An example to visualize this. Imagine the following settings:
$dlFileLimit = 5;
$dlTimeLimit = 300;
Plus your program "myprog" available as RPM, DEB and TGZ. Now some user tries
to download all 3 types of the latest version, each one time. And let's assume
these downloads are finished in less than 300s. So at the end, there are 3
entries for him in our table for "myprog" (since we cound all 3 requests
belonging to the same file). The user succeeded with all 3 downloads.

Now he decides to download the previous version as well - and will succeed for
the next 2 requests. On the 3rd, the following would happen (assumed we are
still in the 300s frame):
- a new entry would be made into our table
- the check finds 6 entries for this IP and prog within the last 300s
- 6 > 5, i.e. our configured limit has been exceeded
- this download will be cancelled

If he now tries again and again, he will still be rejected - until pausing for
300s (our configured window). After that, he may try again and succeed.
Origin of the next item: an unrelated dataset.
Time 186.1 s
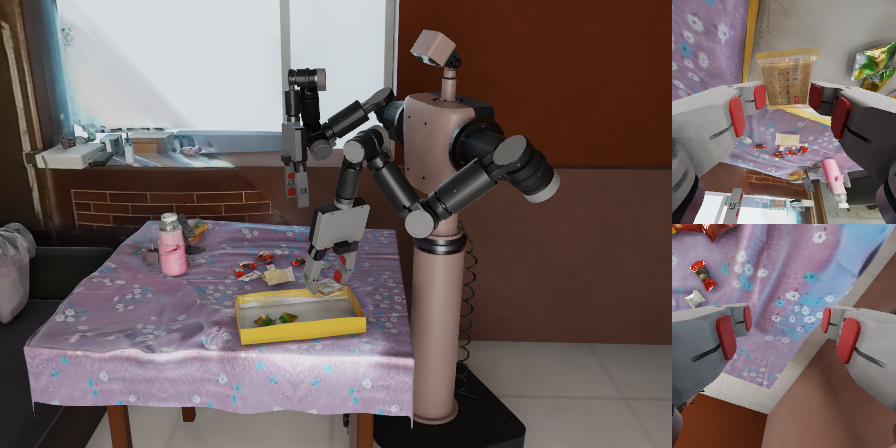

Conclusion: Scripted mass downloads would have trouble, and stop after reaching
our limit - which is exactly what we wanted. If we find the window to small,
we can increase $dlTimeLimit accordingly.


Database cleaning
-----------------

Since the data in our table is of no use once it is older than $interval
seconds, HistView will automatically purge older values if you set $dlLimitAutopurge
to TRUE (recommended setting). Of course this requires some privileges on the
table used - with the example configuration, this would be:

GRANT DELETE ON hvlimits TO guest@localhost IDENTIFIED BY 'guest';

You may wish to temporarily set $dlLimitAutopurge to FALSE in order to check for
abusing IPs (and agents). But to protect the privacy of your users, you shouldn't
do this longer than necessary or set up other purge jobs to be run after you
evaluated what you needed to.

If for some other reasons you cannot use the AutoPurge functionality (e.g. you
have security concerns giving the web process the DELETE permission), you may
want to setup a cron task (or run a manual purge). The statement you would need
for this probably looks like this:

DELETE FROM hvlimits WHERE dl_date < SYSDATE() - INTERVAL 300 SECOND;

Where you may want to replace the "300" by the age of the oldest entry you wish
to keep in the table.